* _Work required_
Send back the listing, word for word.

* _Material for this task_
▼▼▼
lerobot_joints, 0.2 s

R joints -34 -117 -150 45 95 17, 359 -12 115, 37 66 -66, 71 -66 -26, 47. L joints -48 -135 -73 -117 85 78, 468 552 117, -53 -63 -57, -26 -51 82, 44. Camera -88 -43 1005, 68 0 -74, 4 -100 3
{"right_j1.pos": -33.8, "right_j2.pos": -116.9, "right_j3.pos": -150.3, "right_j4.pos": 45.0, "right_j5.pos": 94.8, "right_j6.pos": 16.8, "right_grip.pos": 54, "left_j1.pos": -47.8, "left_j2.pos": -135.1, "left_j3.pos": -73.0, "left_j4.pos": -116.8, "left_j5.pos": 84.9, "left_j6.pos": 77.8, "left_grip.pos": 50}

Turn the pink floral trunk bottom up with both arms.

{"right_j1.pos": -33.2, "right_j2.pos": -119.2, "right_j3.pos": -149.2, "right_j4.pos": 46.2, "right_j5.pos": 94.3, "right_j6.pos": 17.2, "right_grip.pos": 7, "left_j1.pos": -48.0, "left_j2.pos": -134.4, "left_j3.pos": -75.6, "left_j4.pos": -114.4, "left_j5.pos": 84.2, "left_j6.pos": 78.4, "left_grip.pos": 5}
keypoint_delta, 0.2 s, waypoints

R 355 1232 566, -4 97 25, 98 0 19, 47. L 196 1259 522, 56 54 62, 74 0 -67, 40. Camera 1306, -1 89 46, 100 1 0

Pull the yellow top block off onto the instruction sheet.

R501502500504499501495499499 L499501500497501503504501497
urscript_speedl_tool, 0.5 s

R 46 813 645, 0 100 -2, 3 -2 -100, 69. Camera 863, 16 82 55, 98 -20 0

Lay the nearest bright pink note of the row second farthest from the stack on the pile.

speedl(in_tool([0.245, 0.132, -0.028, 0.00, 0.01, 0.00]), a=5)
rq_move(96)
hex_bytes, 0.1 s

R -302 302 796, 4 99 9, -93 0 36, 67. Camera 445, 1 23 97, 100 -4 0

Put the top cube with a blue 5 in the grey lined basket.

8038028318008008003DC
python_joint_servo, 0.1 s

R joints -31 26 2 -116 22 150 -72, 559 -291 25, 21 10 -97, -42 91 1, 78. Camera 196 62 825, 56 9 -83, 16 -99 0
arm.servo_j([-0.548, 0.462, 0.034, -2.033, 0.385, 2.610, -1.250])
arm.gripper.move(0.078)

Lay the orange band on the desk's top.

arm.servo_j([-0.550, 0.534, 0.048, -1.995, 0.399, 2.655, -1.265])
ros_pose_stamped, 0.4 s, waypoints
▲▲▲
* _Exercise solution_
lerobot_joints, 0.2 s

R joints -34 -117 -150 45 95 17, 359 -12 115, 37 66 -66, 71 -66 -26, 47. L joints -48 -135 -73 -117 85 78, 468 552 117, -53 -63 -57, -26 -51 82, 44. Camera -88 -43 1005, 68 0 -74, 4 -100 3
{"right_j1.pos": -33.8, "right_j2.pos": -116.9, "right_j3.pos": -150.3, "right_j4.pos": 45.0, "right_j5.pos": 94.8, "right_j6.pos": 16.8, "right_grip.pos": 54, "left_j1.pos": -47.8, "left_j2.pos": -135.1, "left_j3.pos": -73.0, "left_j4.pos": -116.8, "left_j5.pos": 84.9, "left_j6.pos": 77.8, "left_grip.pos": 50}

Turn the pink floral trunk bottom up with both arms.

{"right_j1.pos": -33.2, "right_j2.pos": -119.2, "right_j3.pos": -149.2, "right_j4.pos": 46.2, "right_j5.pos": 94.3, "right_j6.pos": 17.2, "right_grip.pos": 7, "left_j1.pos": -48.0, "left_j2.pos": -134.4, "left_j3.pos": -75.6, "left_j4.pos": -114.4, "left_j5.pos": 84.2, "left_j6.pos": 78.4, "left_grip.pos": 5}
keypoint_delta, 0.2 s, waypoints

R 355 1232 566, -4 97 25, 98 0 19, 47. L 196 1259 522, 56 54 62, 74 0 -67, 40. Camera 1306, -1 89 46, 100 1 0

Pull the yellow top block off onto the instruction sheet.

R501502500504499501495499499 L499501500497501503504501497
urscript_speedl_tool, 0.5 s

R 46 813 645, 0 100 -2, 3 -2 -100, 69. Camera 863, 16 82 55, 98 -20 0

Lay the nearest bright pink note of the row second farthest from the stack on the pile.

speedl(in_tool([0.245, 0.132, -0.028, 0.00, 0.01, 0.00]), a=5)
rq_move(96)
hex_bytes, 0.1 s

R -302 302 796, 4 99 9, -93 0 36, 67. Camera 445, 1 23 97, 100 -4 0

Put the top cube with a blue 5 in the grey lined basket.

8038028318008008003DC
python_joint_servo, 0.1 s

R joints -31 26 2 -116 22 150 -72, 559 -291 25, 21 10 -97, -42 91 1, 78. Camera 196 62 825, 56 9 -83, 16 -99 0
arm.servo_j([-0.548, 0.462, 0.034, -2.033, 0.385, 2.610, -1.250])
arm.gripper.move(0.078)

Lay the orange band on the desk's top.

arm.servo_j([-0.550, 0.534, 0.048, -1.995, 0.399, 2.655, -1.265])
ros_pose_stamped, 0.4 s, waypoints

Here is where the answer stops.